To avoid a debt repayment/irreversible-loss-in-human-capital tradeoff requires an international debt restructuring architecture: one that creates the foundation for an inclusive and sustainable socio-economic recovery for all Africans.
In line with fiscal responses elsewhere, governments in sub-Saharan Africa should put social protection at the center of their crisis response and recovery plans. Cash transfers, in particular, can prevent or minimize nearly every risk that vulnerable households and children are facing right now; they can also generate powerful economic growth.
So, let’s link debt relief to funding for social protection. We call this “smart debt relief” for three reasons. First, it avoids an unacceptable situation whereby debt servicing contributes to a vicious cycle of lending. Second, it releases and channels finance to where investments are most needed: families and children. And third, it catalyzes more than a decade of momentum, as governments across sub-Saharan Africa have adopted policies, launched national cash transfer programs, and made them part of their development plans.

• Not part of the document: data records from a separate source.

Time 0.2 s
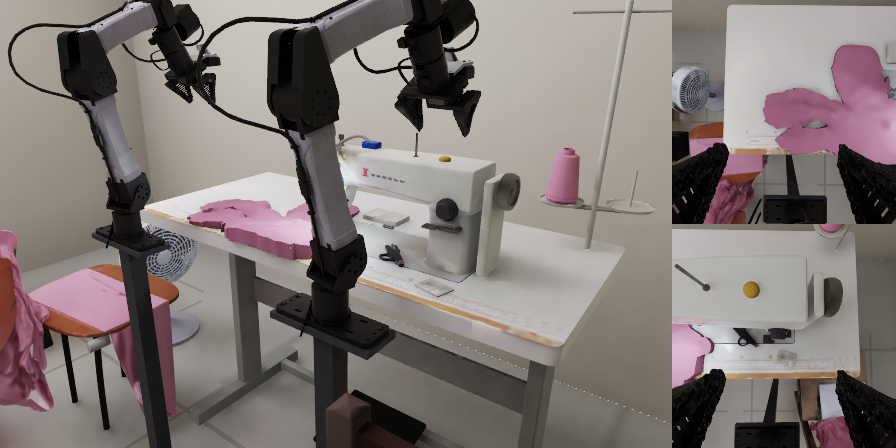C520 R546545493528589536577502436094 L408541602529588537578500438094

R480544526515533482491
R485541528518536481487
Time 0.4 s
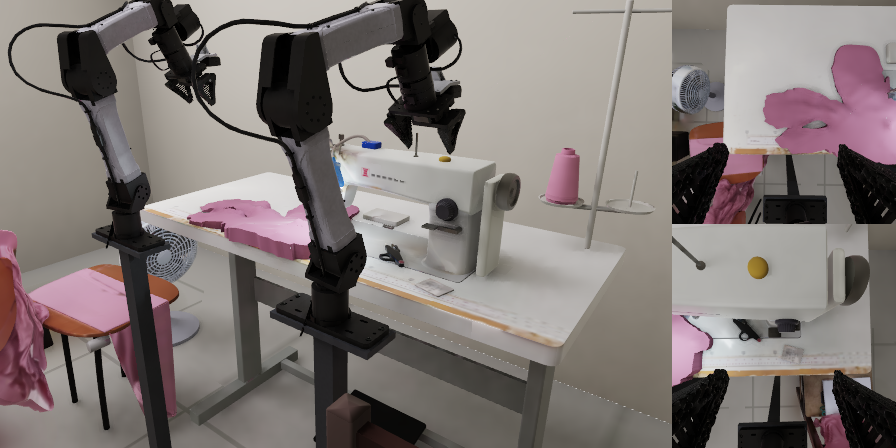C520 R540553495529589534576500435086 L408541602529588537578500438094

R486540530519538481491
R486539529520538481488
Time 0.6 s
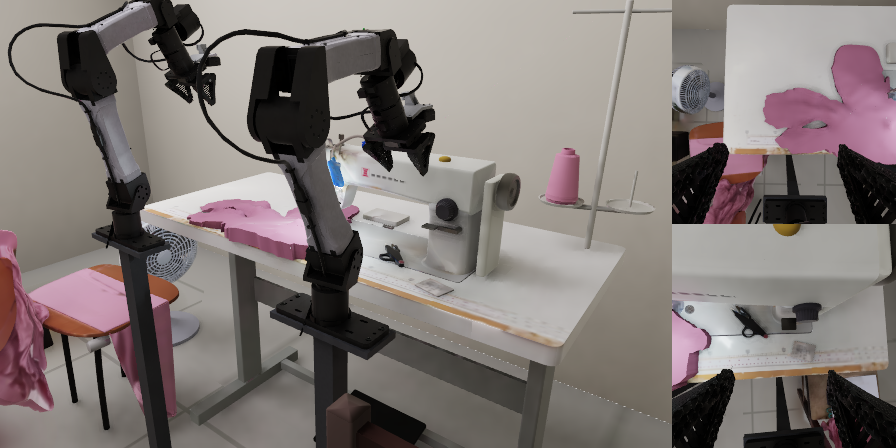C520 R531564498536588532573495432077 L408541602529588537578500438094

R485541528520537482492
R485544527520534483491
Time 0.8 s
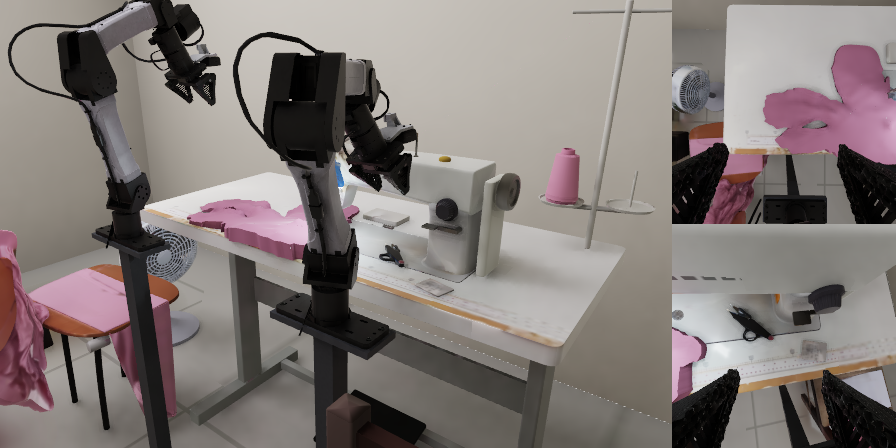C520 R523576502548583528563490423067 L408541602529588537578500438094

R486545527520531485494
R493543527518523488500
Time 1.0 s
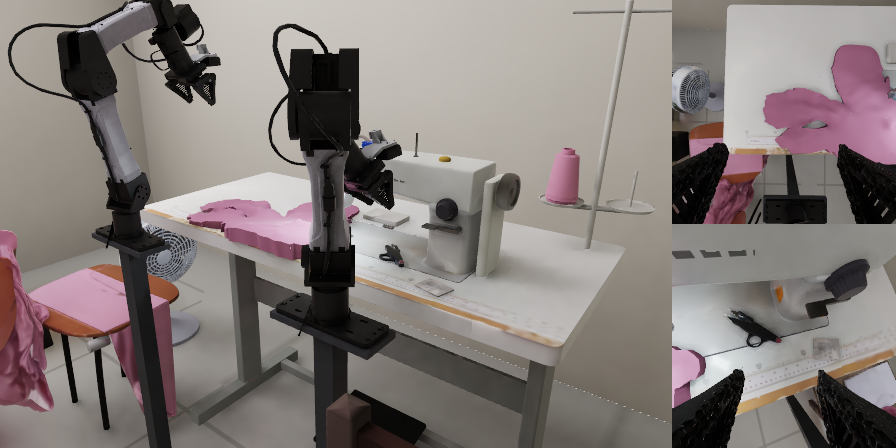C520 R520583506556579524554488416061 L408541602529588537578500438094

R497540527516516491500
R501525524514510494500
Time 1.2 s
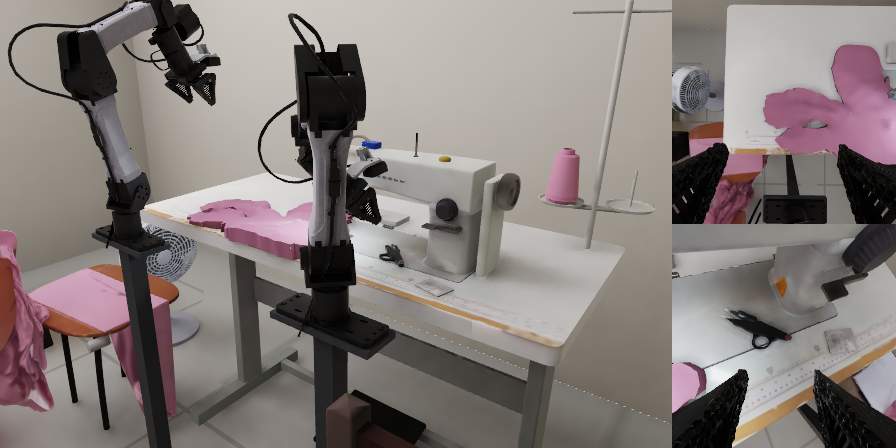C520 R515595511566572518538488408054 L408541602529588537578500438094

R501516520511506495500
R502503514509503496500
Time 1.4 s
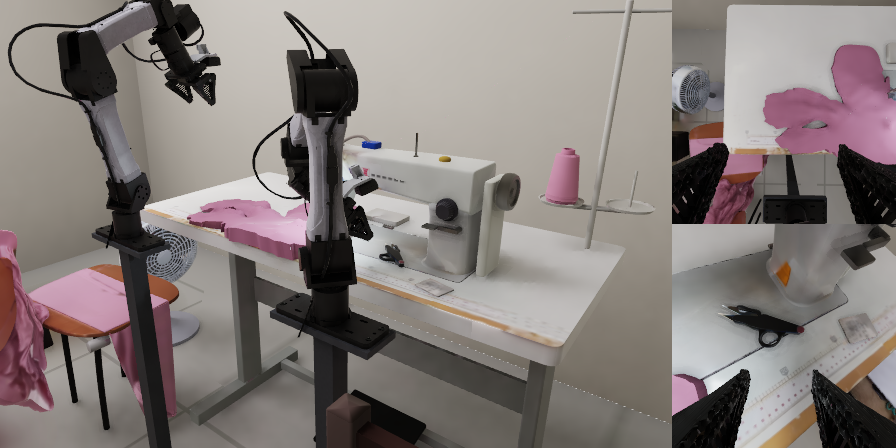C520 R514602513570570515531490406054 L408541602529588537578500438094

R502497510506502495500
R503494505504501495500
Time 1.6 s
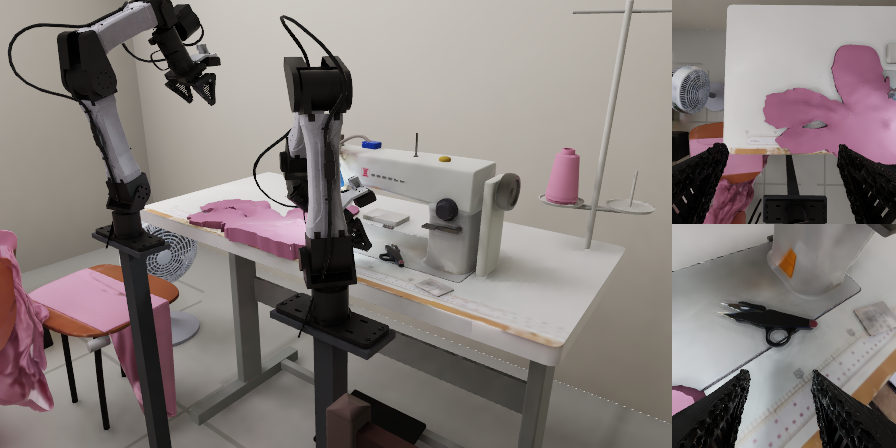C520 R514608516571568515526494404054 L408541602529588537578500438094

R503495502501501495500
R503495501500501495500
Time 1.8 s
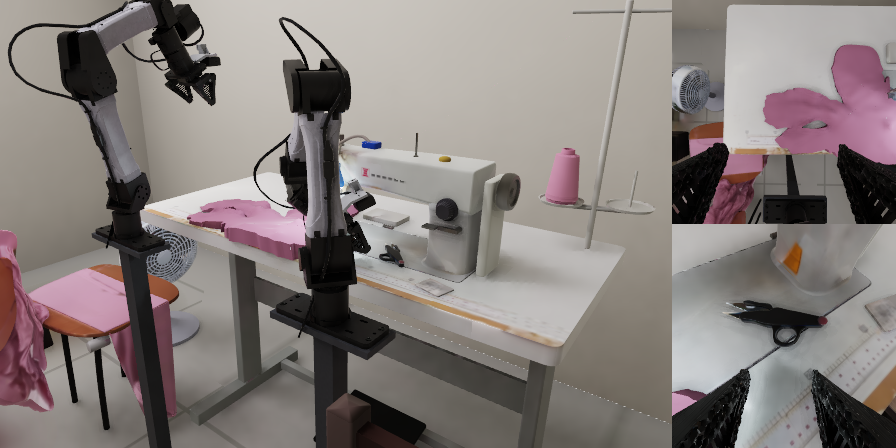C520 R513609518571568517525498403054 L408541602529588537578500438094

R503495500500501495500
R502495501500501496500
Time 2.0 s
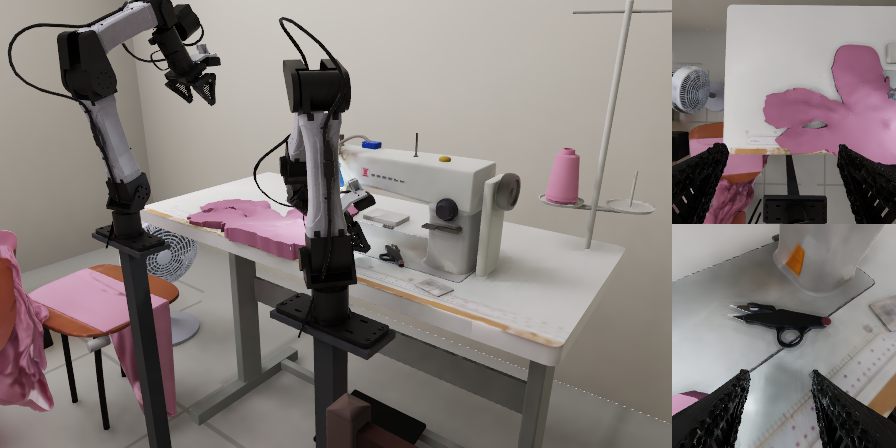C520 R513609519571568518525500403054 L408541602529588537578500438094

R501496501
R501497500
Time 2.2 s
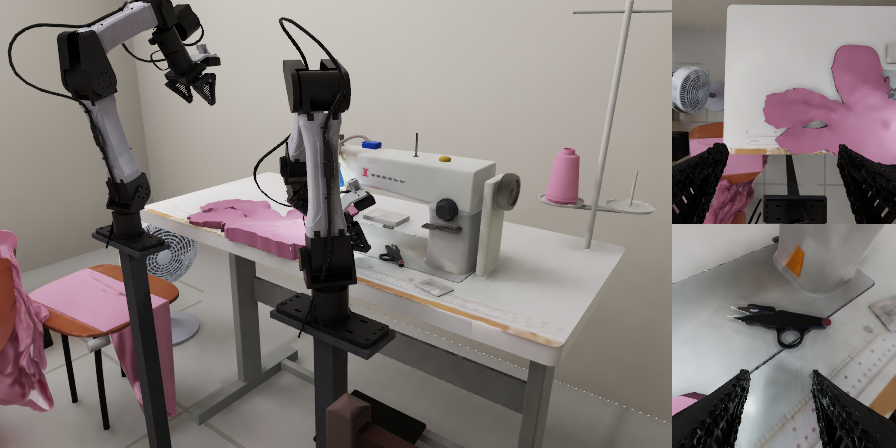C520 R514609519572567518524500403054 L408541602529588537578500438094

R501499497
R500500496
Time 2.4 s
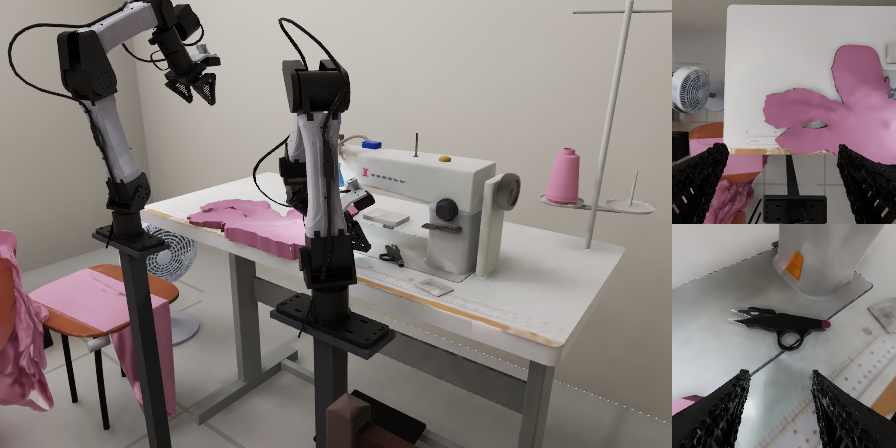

Smart debt relief must start with extending the DSSI through 2023 (it currently expires in December) and providing some debt forgiveness to the neediest governments that guarantee new spending on social protection. It also requires that the G20 Common Framework be institutionalized to coordinate the rescheduling of debt held both by official bilateral and private-sector creditors, again with greater flexibility for countries that demonstrate social protection commitments. Most importantly, smart debt relief must be complemented by additional support, including grants and highly concessional finance, so that sub-Saharan African countries have a realistic chance of closing funding gaps and protecting human capital.
The next time the world gets together to debate the future, whether it be the United Nations General Assembly (September), the IMF and World Bank Fall Meetings, or the G20 Summit (both in October), let’s make sure that the spotlight shines brightly on Africa’s children and practical ways to get them the help they need. Smart debt relief should be viewed as the first step in a much larger support package for the continent, for its children, and its economic and development potential.
Matthew Cummins is a Social Policy Regional Adviser for UNICEF Eastern and Southern Africa. Paul Quarles van Ufford is a Social Policy Regional Adviser for UNICEF West and Central Africa.